Anybody can feel free to edit and expand this page. Please remove the needs_attention tag if you have added useful information about the topic and remember to credit yourself in the Sources section… — Harishankar 2012/08/31 04:31


I have added the task of writing pages for cron, at and anacron to my task queue, I will hopefully get them completed soon. — Matthew Fillpot 2012/12/24 21:26


Slackware uses dcron, which can be used for asynchronous cron.

From dcron README, “In the author's opinion, having to combine a cron daemon with another daemon like anacron makes for too much complexity. So the goal is a simple cron daemon that can also take over the central functions of anacron.”

It uses the notation @freq, eg. @hourly, @daily, etc, or the notation FREQ=, eg FREQ=1h, FREQ=1d, etc. (see man 1 crontab)

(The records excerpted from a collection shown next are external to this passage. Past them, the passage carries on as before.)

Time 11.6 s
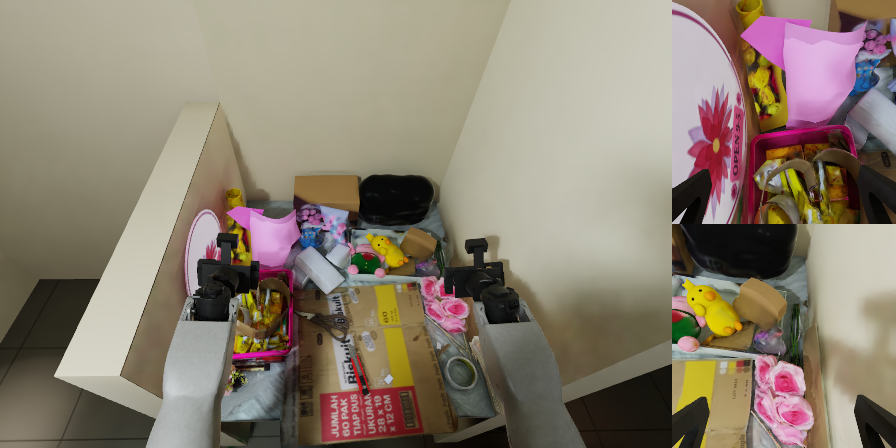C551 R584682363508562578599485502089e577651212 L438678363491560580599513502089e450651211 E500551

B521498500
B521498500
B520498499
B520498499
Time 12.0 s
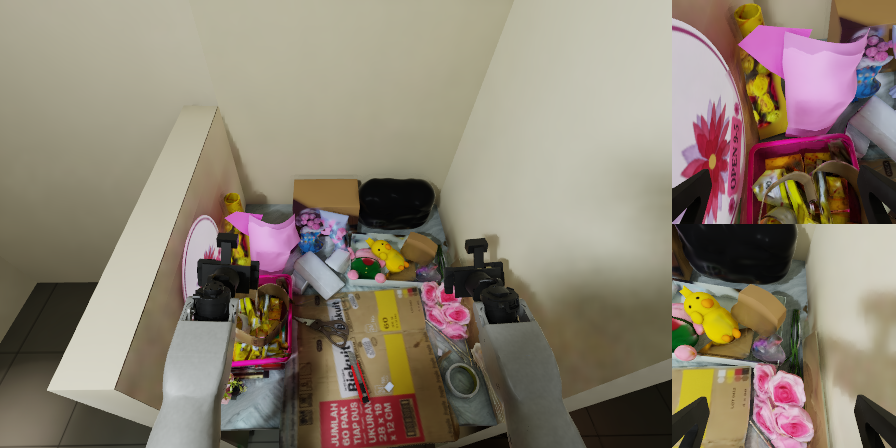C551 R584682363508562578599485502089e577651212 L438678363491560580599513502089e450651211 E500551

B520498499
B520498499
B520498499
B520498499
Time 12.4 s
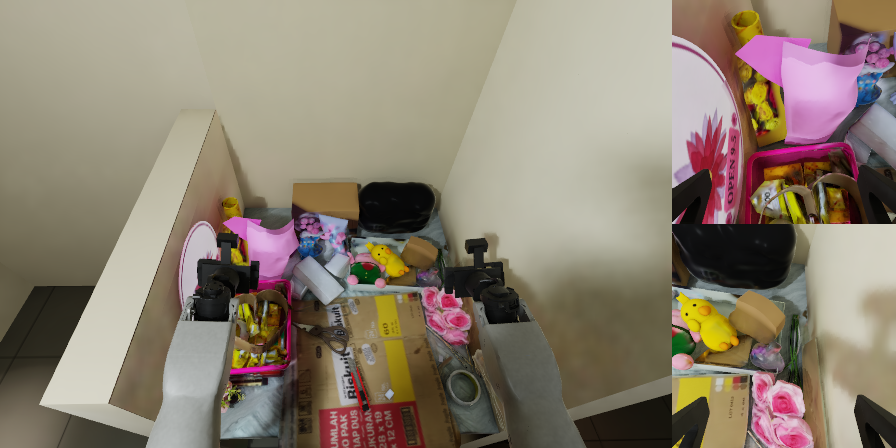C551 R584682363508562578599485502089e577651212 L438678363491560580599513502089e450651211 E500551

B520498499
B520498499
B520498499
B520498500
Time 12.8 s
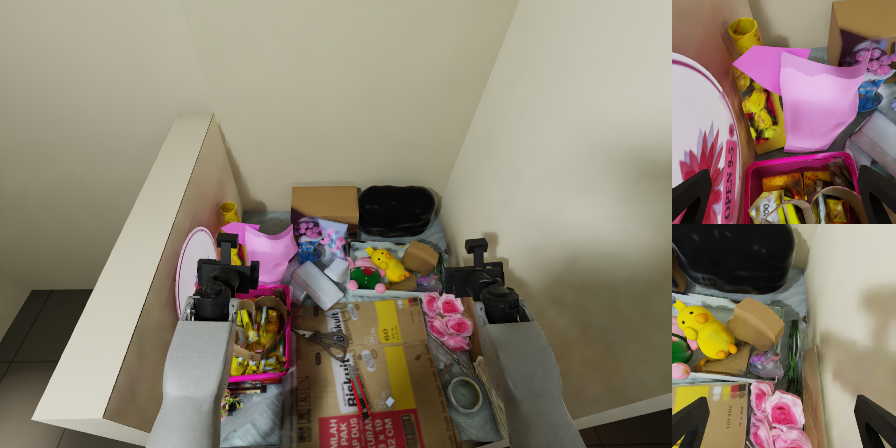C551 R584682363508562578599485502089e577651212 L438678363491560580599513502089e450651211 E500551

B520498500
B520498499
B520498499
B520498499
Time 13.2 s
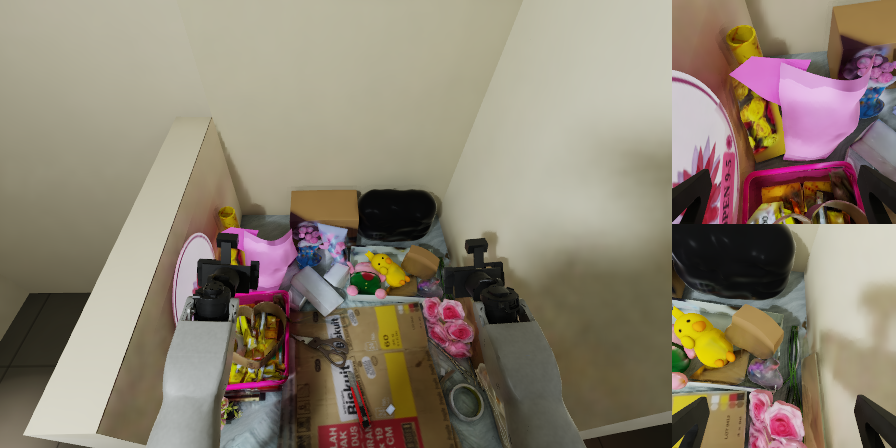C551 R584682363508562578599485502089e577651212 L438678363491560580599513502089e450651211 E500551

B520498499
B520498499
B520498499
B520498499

The daily cron job, as found in Slackware's root crontab is

# Run daily cron jobs at 4:40 every day:

40 8 * * * /usr/bin/run-parts /etc/cron.daily 1> /dev/null

which, for a host that is not continuously on, can become

# Run daily cron jobs whenever crond is running, and sees

# that at least one day has elapsed since it last ran

@daily ID=cron_daily /usr/bin/run-parts /etc/cron.daily 1> /dev/null

Let it be noted that it works equally well at a cold boot or a resume from suspend or hibernate.